The citizens group that initiated the measurements of possible venues for the 2020 Olympics was formed by Takehiko Tsukushi, a 70-year old resident of Kita Ward. Those in the prefectures of Tokyo, Saitama, and Kanagawa were measured by the group but the other 37 sites were not covered. Possible Olympic venues in the prefectures of Miyagi and Hokkaido were also not covered because of the distance from Tokyo.
“The central and Tokyo metropolitan governments have not informed athletes and audiences around the world about data concerning possible radiation exposure,” Tsukushi said. “If that is the case, I felt it was our moral responsibility as citizens to conduct the measurement and inform people, regardless of whether they support or oppose having the Olympics in Tokyo.”
Despite the group’s reported high radiation levels, the metropolitan government of Tokyo dismissed the findings, which were translated into English and French before being sent to 200 national Olympic committees including then IOC President Jacques Rogge. “It is difficult for us to make a judgment with the data collected, even if someone said there was a problem,” a Tokyo official said. The Tokyo Metropolitan Institute of Public Health in Shinjuku Ward has been measuring radiation levels in the metropolis even before the 2011 nuclear accident in Fukushima. No area or hot spot was found exceeding the standards in 100 locations three months after the meltdown. Subsequent results also remained low. “Radiation levels in Tokyo are no different from those in New York, London and Paris. There is no problem,” claimed Tokyo Governor Naoki Inose during a conference for the Tokyo bid.
“Saying there is no problem without even measuring for radiation is the same response as the Democratic Party of Japan government immediately after the Fukushima nuclear accident,” said Noguchi. He also believes that as a host nation for the Olympics, “It is imperative that radiation levels at the venues be released to the world.”

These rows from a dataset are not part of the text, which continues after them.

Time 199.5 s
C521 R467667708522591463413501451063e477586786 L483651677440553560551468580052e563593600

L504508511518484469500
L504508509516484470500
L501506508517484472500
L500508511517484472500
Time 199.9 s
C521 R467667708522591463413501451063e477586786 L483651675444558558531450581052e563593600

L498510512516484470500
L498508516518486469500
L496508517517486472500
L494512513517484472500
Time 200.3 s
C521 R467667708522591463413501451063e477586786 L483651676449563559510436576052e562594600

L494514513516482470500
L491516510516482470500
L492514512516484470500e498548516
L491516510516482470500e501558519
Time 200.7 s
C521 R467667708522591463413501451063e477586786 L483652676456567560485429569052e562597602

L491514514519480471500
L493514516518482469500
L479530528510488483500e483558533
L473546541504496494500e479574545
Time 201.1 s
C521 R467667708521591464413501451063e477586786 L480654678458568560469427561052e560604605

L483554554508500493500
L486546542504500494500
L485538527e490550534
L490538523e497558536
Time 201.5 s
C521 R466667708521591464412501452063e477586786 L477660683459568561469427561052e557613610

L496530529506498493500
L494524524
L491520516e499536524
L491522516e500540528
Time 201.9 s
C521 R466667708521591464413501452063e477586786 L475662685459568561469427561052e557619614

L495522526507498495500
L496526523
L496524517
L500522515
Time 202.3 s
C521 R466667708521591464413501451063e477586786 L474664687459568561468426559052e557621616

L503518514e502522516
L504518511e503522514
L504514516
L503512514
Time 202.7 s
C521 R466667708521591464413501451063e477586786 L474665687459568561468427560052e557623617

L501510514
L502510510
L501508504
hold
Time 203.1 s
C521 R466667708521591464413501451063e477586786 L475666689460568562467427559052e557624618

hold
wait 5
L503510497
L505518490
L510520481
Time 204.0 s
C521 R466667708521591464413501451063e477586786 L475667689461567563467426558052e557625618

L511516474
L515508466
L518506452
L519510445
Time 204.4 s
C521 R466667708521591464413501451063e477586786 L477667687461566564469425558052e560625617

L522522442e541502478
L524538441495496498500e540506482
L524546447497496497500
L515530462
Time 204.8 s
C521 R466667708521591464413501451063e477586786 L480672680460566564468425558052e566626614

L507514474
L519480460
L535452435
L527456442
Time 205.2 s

Nevertheless, other local governments like Saitama and Kanagawa Prefectures have taken the appropriate measures. “If we receive reports about high radiation levels, even if it is isolated, we will conduct another measurement in that area,” an official from Saitama Prefecture said. “And if decontamination standards are exceeded, the manager of the facility in question will decontaminate the area.”